The difference between free trade face-savers and otherwise objective Americans can be described by Nobel Laureate Angus Deaton, who says in a BusinessWeek magazine edition on October 9, 2023, that his own views have flipped. According to the article, “Mr. Deaton believes nothing…exemplifies how economics has gone awry more than the epidemic of deaths from alcoholism, opioid overdoses and suicide that has hit the American working class in recent decades. He believes one primary cause of that surge was economists’ enthusiasm for globalization, with its emphasis on the unfettered movement of goods, capital and jobs.” Deaton says, “You can’t think about trade policy and think about money entirely. It’s people’s souls and their communities and their churches and their lives” that are at stake when jobs are dislocated.

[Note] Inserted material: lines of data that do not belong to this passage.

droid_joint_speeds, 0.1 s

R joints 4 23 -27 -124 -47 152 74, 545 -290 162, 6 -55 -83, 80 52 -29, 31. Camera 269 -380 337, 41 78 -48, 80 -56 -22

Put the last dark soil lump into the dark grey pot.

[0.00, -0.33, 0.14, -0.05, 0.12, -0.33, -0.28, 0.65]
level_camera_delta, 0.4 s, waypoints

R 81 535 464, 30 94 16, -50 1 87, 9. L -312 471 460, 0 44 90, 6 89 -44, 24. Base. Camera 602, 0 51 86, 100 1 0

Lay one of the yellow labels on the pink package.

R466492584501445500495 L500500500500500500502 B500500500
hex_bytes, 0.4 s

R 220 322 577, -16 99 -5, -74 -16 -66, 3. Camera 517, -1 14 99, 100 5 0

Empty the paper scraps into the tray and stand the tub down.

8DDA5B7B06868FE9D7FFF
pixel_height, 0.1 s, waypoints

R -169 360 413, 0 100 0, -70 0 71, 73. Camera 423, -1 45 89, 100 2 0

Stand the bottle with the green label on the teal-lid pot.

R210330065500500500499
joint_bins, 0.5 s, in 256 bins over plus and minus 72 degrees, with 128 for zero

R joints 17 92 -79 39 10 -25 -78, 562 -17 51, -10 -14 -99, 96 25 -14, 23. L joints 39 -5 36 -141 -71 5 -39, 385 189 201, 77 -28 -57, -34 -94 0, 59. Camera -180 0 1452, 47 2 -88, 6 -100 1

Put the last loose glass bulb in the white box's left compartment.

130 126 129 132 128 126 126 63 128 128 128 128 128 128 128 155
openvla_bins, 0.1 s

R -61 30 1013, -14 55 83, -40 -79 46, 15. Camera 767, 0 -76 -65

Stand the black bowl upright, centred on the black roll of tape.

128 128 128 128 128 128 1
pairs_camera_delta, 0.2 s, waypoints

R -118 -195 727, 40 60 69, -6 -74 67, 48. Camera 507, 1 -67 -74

Protectionist Pat Buchanan used to be a free trader. So did Sen. Marco Rubio. Former House Speaker Newt Gingrich admitted he was wrong on China in his 2019 book, in which he stated, “I decided I really wanted to put together a book — partly for myself — but also because I thought it was useful to have somebody who had been part of the consensus on China to say, ‘Wait a second, here’s what went wrong, here’s people like me to change their opinions and this is how big the challenge is going to be.”
The bottom line is that free traders are making an embarrassing saving-face attempt in an era of high tariffs, resulting in a lower unemployment rate, higher wages than prices, and higher consumer spending despite record inflation and high-interest rates.
British economist John Maynard Keynes once said, “When the facts change, I change my mind. What do you do, sir?” But free trade face-savers can’t bring themselves to do that in the light of a successful economy with relatively high tariffs.
Many free traders know they are wrong in pushing free trade and free markets and their potential economic injury to our country, but they simply cannot stop peddling their face-saving lies.